The first proc-expr subexpression must evaluate to a transformer that produces a pattern in the syntax of Chapter 32. Whenever id appears as the beginning of a pattern in a the context of the pattern matching forms defined in Chapter 32, this transformer is given, at expansion time, a syntax object corresponding to the entire pattern (including id). The pattern is the replaced with the result of the transformer.

If a second proc-expr subexpression is provided, it must produce a similar transformer, but in the context of patterns written in the syntax of the current chapter.

A transformer produced by a third proc-expr subexpression is used when the id keyword is used in a traditional macro use context.
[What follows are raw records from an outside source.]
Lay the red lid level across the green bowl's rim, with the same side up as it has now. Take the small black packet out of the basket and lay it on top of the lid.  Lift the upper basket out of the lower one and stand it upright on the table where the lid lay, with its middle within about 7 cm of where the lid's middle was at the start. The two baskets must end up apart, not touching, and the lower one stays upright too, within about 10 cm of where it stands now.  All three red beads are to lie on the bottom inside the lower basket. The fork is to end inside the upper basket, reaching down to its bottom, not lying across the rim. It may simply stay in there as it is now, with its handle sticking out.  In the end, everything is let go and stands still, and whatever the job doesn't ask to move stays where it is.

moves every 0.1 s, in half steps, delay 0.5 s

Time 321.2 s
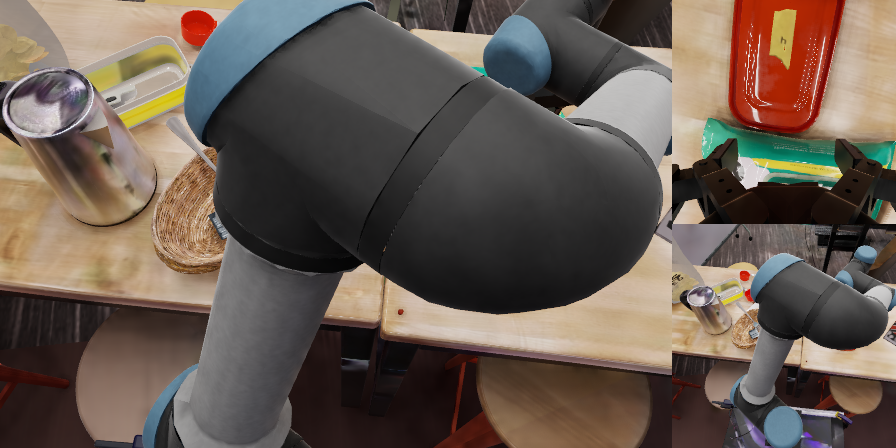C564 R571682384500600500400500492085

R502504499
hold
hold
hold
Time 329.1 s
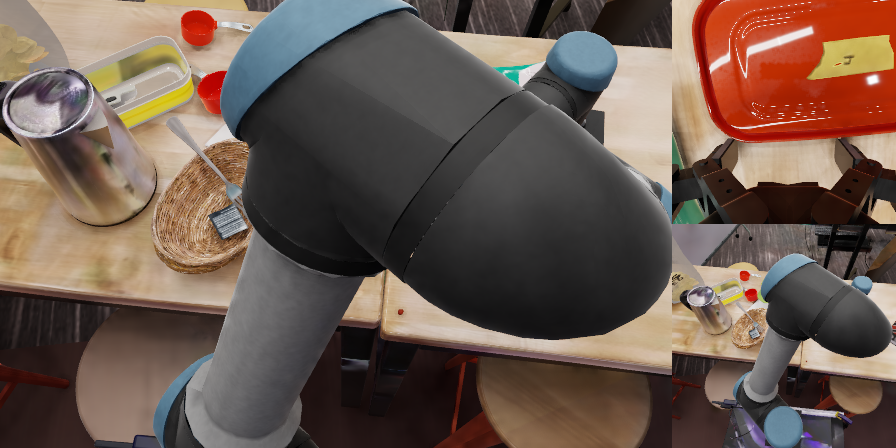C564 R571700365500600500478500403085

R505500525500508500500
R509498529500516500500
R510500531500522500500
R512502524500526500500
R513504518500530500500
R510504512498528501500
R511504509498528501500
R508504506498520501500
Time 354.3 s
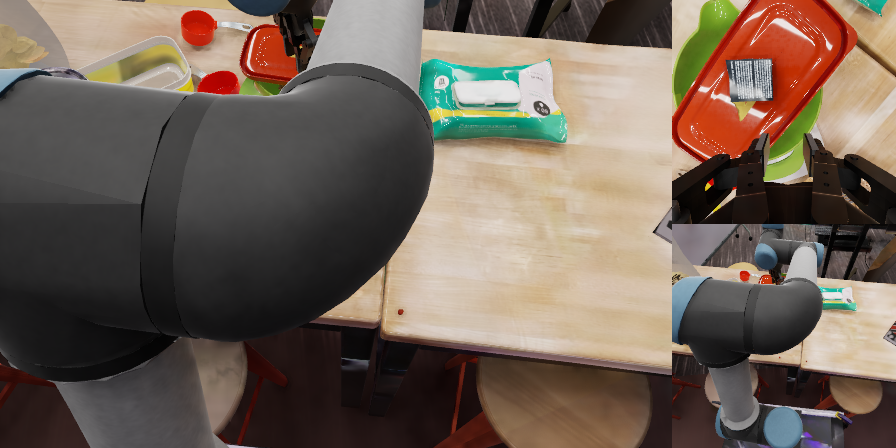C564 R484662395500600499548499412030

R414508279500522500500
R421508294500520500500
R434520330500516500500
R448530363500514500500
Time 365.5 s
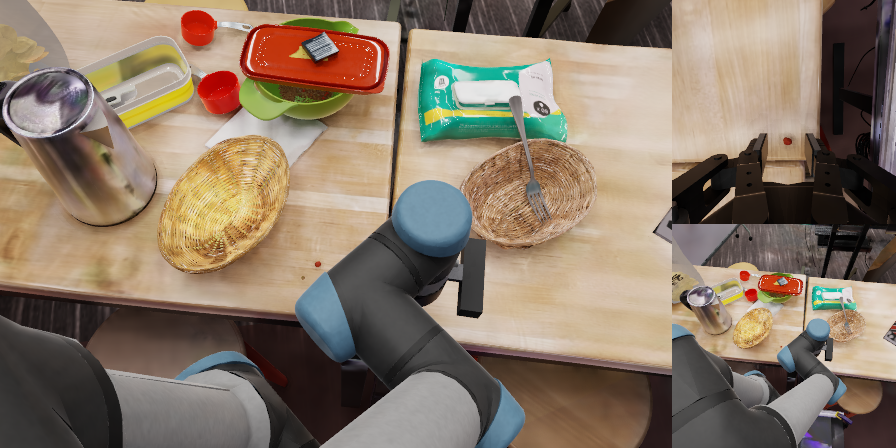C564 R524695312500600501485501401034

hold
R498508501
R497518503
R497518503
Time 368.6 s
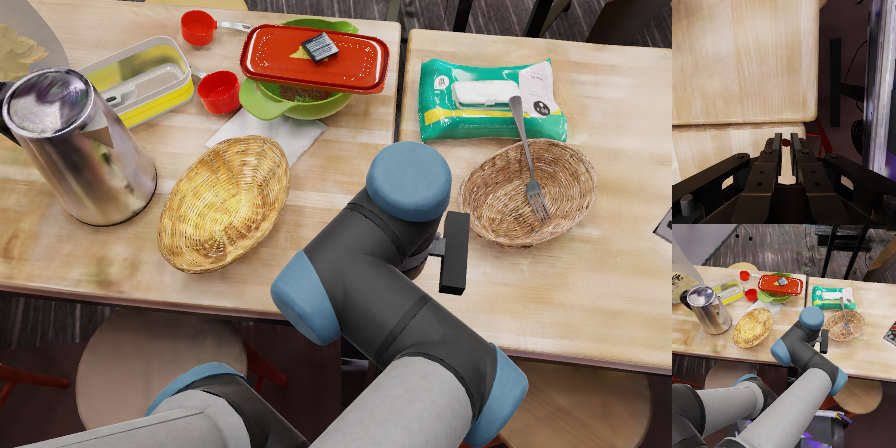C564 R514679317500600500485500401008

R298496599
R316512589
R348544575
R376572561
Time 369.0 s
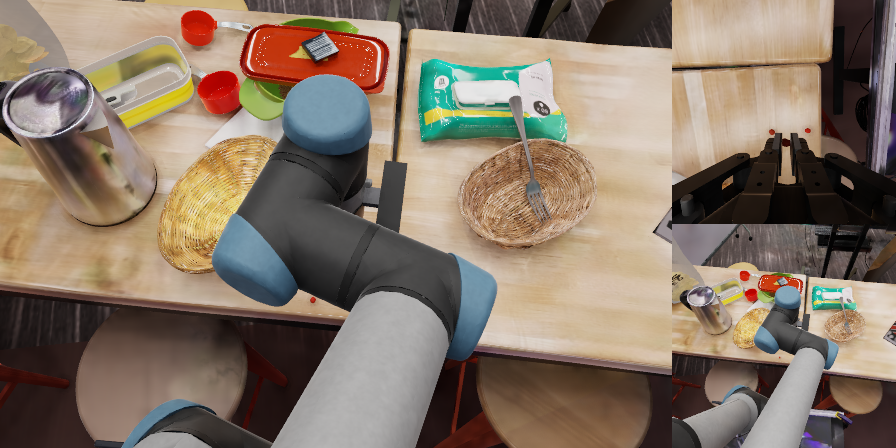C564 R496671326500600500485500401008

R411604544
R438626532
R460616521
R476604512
In this way, id can be given meaning both inside and outside patterns.

25.3  Examples

This section illustrates the convenience of pattern matching with some examples. The following function recognizes some s-expressions that represent the standard Y operator:

(define Y?
  (match-lambda
    [('lambda (f1)
       ('lambda (y1)
         ((('lambda (x1) (f2 ('lambda (z1) ((x2 x3) z2))))
           ('lambda (a1) (f3 ('lambda (b1) ((a2 a3) b2)))))
          y2)))
     (and (symbol? f1) (symbol? y1) (symbol? x1) (symbol? z1) (symbol? a1) (symbol? b1)
          (eq? f1 f2) (eq? f1 f3) (eq? y1 y2)
          (eq? x1 x2) (eq? x1 x3) (eq? z1 z2)
          (eq? a1 a2) (eq? a1 a3) (eq? b1 b2))]
    [_ #f]))

Writing an equivalent piece of code in raw Scheme is tedious.

The following code defines abstract syntax for a subset of Scheme, a parser into this abstract syntax, and an unparser.
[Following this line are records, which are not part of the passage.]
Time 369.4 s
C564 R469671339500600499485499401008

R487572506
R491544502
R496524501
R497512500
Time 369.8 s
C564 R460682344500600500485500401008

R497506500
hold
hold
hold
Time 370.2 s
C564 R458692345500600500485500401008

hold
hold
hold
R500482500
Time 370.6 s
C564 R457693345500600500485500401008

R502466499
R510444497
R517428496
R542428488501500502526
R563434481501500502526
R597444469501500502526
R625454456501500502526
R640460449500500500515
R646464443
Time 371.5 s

(define-struct Lam (args body))
(define-struct Var (s))
(define-struct Const (n))
(define-struct App (fun args))

(define parse
  (match-lambda
    [(and s (? symbol?) (not 'lambda))
     (make-Var s)]
    [(? number? n)
     (make-Const n)]
    [('lambda (and args ((? symbol?) ...) (not (? repeats?))) body)
     (make-Lam args (parse body))]
    [(f args ...)
     (make-App
       (parse f)
       (map parse args))]
    [x (error 'syntax "invalid expression")]))

(define repeats?
  (lambda (l)
    (and (not (null? l))
         (or (memq (car l) (cdr l)) (repeats? (cdr l))))))

(define unparse
  (match-lambda
    [($ Var s) s]
    [($ Const n) n]
    [($ Lam args body) `(lambda ,args ,(unparse body))]
    [($ App f args) `(,(unparse f) ,@(map unparse args))]))

With pattern matching, it is easy to ensure that the parser rejects all incorrectly formed inputs with an error message.
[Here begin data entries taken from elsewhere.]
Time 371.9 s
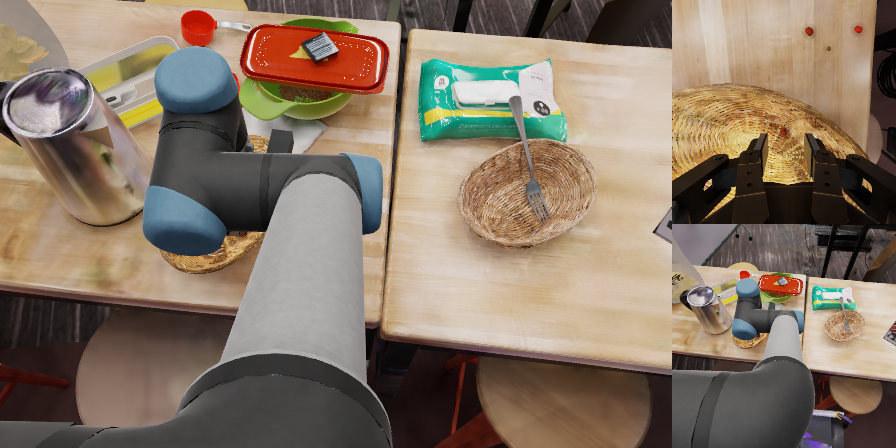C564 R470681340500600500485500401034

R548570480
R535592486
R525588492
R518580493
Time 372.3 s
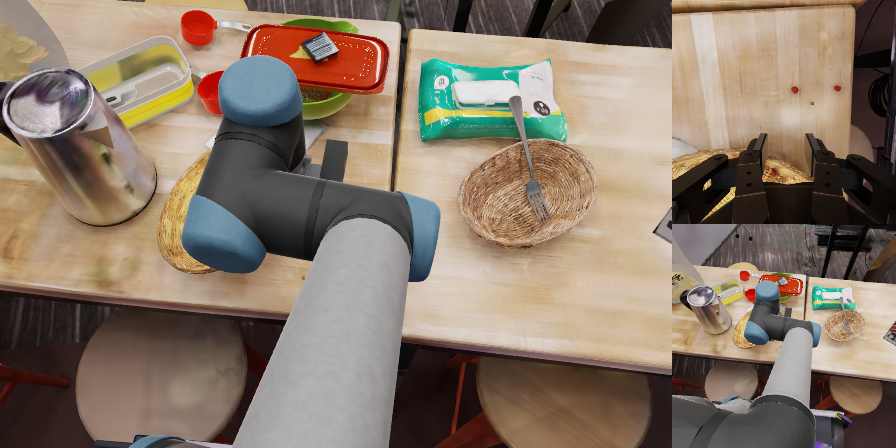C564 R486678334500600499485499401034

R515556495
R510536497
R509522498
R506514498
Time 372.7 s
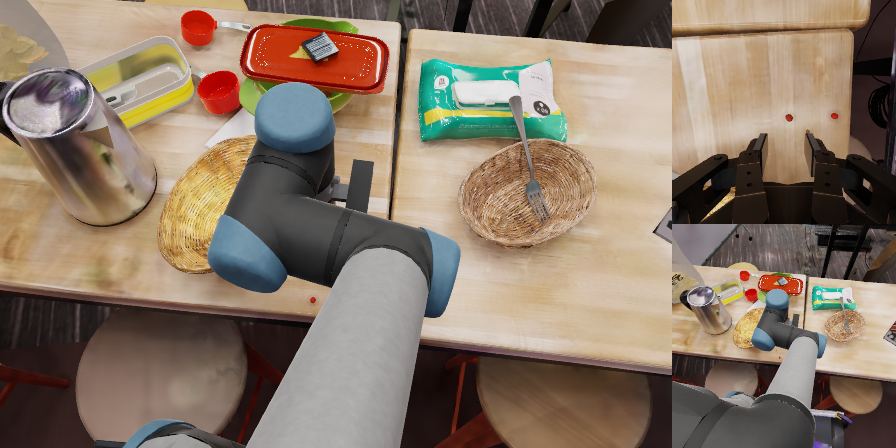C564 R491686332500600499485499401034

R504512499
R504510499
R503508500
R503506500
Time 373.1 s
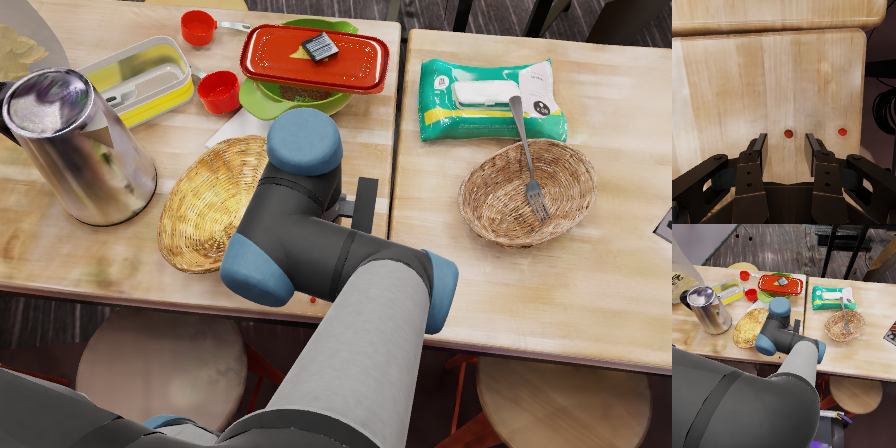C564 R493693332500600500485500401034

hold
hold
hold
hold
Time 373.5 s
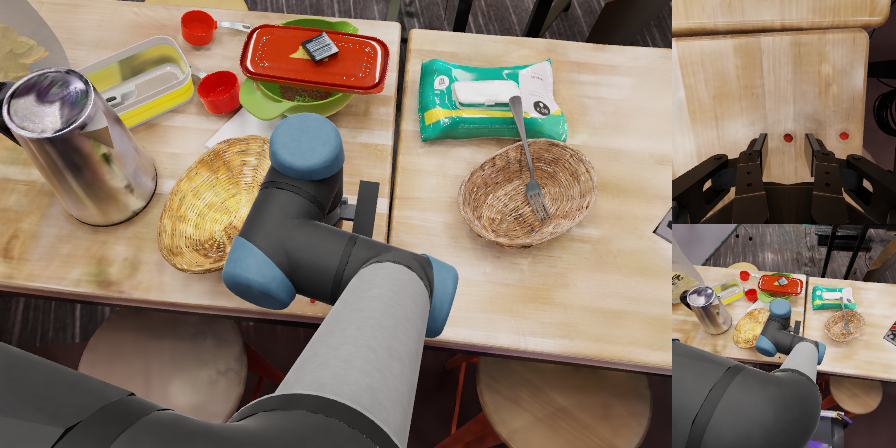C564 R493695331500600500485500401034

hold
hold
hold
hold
With match-define, it is easy to define several procedures that share a hidden variable. The following code defines three procedures, inc, value, and reset, that manipulate a hidden counter variable:

(match-define (inc value reset)
  (let ([val 0])
    (list
      (lambda () (set! val (add1 val)))
      (lambda () val)
      (lambda () (set! val 0)))))

Although this example is not recursive, the bodies could recursively refer to each other. The following code illustrates the creation of a match-expander that works for both (lib "match.ss") and (lib "plt-match.ss") syntax.

(require (prefix plt: (lib "plt-match.ss")))
(define-struct point (x y))
(define-match-expander Point
  (lambda (stx)
    (syntax-case stx ()
      ((Point a b) #'(struct point (a b)))))
  (lambda (stx)
    (syntax-case stx ()
      ((Point a b) #'($ point a b))))
  (lambda (stx)
    (syntax-case stx ()
      ((Point a b) #'(make-point a b)))))

(define p (Point 3 4))

(match p
   ((Point x y) (+ x y)))
;; => 7
(plt:match p
   ((Point x y) (* x y)))
;; => 12